The BRISA study also raises an important methodological issue for future research. In severe asthma, the interpretation of nasal cytology may be strengthened if patients are stratified according to sinonasal comorbidities, including allergic rhinitis, chronic rhinosinusitis with nasal polyps, previous sinonasal surgery, local corticosteroid use, and biologic treatment history. These variables may strongly influence nasal cytological findings and could partly explain the observed dissociation between compartments. Similarly, the evaluation of mast cells, epithelial damage, squamous metaplasia, goblet cell hyperplasia, epithelial islets, mucus production, and mixed eosinophilic-mast-cell patterns may provide additional information beyond eosinophil counts alone.^1,7,8

We therefore suggest that future multi-compartment studies in severe asthma should not aim to determine whether nasal cytology can replace induced sputum, but rather whether the integration of nasal cytology with sputum, blood eosinophils, FeNO, IgE, periostin, TSLP, DPP4, and other biomarkers can improve the recognition of clinically meaningful inflammatory profiles.^1,3 In this integrated model, nasal cytology could help characterize the upper airway component of severe asthma, identify relevant comorbid inflammatory phenotypes, and support a more personalized therapeutic strategy.

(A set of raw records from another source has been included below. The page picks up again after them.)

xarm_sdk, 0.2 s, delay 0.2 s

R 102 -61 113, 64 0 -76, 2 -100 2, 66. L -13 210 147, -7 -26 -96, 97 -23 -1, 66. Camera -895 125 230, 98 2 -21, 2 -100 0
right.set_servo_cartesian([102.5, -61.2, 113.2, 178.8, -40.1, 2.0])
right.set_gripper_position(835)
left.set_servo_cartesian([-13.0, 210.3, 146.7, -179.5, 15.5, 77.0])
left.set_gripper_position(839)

In conclusion, the BRISA study provides an important contribution by demonstrating both the feasibility and the limits of a multi-compartment cytological approach in severe asthma.¹ We believe that nasal cytology should be regarded as a complementary, non-invasive, repeatable, standardized, and clinically informative method, particularly when interpreted within the broader context of united airway disease. Rather than replacing induced sputum, nasal cytology may enrich severe asthma phenotyping by adding a direct cellular assessment of the upper airways, an aspect that deserves further investigation in larger and specifically designed studies.